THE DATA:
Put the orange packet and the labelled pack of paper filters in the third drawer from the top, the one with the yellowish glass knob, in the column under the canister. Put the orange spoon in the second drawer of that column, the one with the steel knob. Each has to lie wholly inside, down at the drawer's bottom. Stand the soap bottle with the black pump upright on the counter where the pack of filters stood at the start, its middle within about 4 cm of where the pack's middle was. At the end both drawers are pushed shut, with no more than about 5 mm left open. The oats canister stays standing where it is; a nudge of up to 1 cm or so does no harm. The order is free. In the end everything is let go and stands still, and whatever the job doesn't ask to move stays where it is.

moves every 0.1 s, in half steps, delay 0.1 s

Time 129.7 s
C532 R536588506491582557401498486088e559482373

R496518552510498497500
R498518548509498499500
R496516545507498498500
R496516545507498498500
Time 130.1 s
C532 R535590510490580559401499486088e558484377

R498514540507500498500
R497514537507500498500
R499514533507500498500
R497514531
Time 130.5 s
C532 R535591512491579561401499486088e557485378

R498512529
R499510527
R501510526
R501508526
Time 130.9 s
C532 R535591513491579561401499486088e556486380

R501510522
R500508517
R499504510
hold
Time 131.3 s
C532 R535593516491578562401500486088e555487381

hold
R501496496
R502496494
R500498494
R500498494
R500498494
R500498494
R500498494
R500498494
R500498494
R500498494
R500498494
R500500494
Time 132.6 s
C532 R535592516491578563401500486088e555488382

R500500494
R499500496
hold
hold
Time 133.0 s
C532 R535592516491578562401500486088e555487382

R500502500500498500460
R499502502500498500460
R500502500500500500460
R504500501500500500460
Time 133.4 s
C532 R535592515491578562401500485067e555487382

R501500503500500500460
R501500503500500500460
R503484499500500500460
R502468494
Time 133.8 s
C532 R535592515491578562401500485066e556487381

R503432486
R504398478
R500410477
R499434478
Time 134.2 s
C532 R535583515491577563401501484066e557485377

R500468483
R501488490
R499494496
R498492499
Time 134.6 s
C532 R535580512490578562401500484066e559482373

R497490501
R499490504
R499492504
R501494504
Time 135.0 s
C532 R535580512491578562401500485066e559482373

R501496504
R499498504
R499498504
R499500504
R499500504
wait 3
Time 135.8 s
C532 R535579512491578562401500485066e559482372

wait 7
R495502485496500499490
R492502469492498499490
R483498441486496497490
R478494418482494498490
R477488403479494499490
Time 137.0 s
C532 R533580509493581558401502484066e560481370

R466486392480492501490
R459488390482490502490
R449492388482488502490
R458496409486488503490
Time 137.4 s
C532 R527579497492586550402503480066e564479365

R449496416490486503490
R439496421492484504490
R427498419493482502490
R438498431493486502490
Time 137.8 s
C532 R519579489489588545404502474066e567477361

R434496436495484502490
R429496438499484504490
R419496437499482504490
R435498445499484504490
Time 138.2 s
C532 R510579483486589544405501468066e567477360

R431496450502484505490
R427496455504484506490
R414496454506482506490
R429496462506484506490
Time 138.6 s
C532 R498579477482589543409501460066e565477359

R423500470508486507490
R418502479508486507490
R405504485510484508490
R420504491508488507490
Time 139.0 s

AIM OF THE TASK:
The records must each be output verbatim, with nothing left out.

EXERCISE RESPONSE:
Put the orange packet and the labelled pack of paper filters in the third drawer from the top, the one with the yellowish glass knob, in the column under the canister. Put the orange spoon in the second drawer of that column, the one with the steel knob. Each has to lie wholly inside, down at the drawer's bottom. Stand the soap bottle with the black pump upright on the counter where the pack of filters stood at the start, its middle within about 4 cm of where the pack's middle was. At the end both drawers are pushed shut, with no more than about 5 mm left open. The oats canister stays standing where it is; a nudge of up to 1 cm or so does no harm. The order is free. In the end everything is let go and stands still, and whatever the job doesn't ask to move stays where it is.

moves every 0.1 s, in half steps, delay 0.1 s

Time 129.7 s
C532 R536588506491582557401498486088e559482373

R496518552510498497500
R498518548509498499500
R496516545507498498500
R496516545507498498500
Time 130.1 s
C532 R535590510490580559401499486088e558484377

R498514540507500498500
R497514537507500498500
R499514533507500498500
R497514531
Time 130.5 s
C532 R535591512491579561401499486088e557485378

R498512529
R499510527
R501510526
R501508526
Time 130.9 s
C532 R535591513491579561401499486088e556486380

R501510522
R500508517
R499504510
hold
Time 131.3 s
C532 R535593516491578562401500486088e555487381

hold
R501496496
R502496494
R500498494
R500498494
R500498494
R500498494
R500498494
R500498494
R500498494
R500498494
R500498494
R500500494
Time 132.6 s
C532 R535592516491578563401500486088e555488382

R500500494
R499500496
hold
hold
Time 133.0 s
C532 R535592516491578562401500486088e555487382

R500502500500498500460
R499502502500498500460
R500502500500500500460
R504500501500500500460
Time 133.4 s
C532 R535592515491578562401500485067e555487382

R501500503500500500460
R501500503500500500460
R503484499500500500460
R502468494
Time 133.8 s
C532 R535592515491578562401500485066e556487381

R503432486
R504398478
R500410477
R499434478
Time 134.2 s
C532 R535583515491577563401501484066e557485377

R500468483
R501488490
R499494496
R498492499
Time 134.6 s
C532 R535580512490578562401500484066e559482373

R497490501
R499490504
R499492504
R501494504
Time 135.0 s
C532 R535580512491578562401500485066e559482373

R501496504
R499498504
R499498504
R499500504
R499500504
wait 3
Time 135.8 s
C532 R535579512491578562401500485066e559482372

wait 7
R495502485496500499490
R492502469492498499490
R483498441486496497490
R478494418482494498490
R477488403479494499490
Time 137.0 s
C532 R533580509493581558401502484066e560481370

R466486392480492501490
R459488390482490502490
R449492388482488502490
R458496409486488503490
Time 137.4 s
C532 R527579497492586550402503480066e564479365

R449496416490486503490
R439496421492484504490
R427498419493482502490
R438498431493486502490
Time 137.8 s
C532 R519579489489588545404502474066e567477361

R434496436495484502490
R429496438499484504490
R419496437499482504490
R435498445499484504490
Time 138.2 s
C532 R510579483486589544405501468066e567477360

R431496450502484505490
R427496455504484506490
R414496454506482506490
R429496462506484506490
Time 138.6 s
C532 R498579477482589543409501460066e565477359

R423500470508486507490
R418502479508486507490
R405504485510484508490
R420504491508488507490
Time 139.0 s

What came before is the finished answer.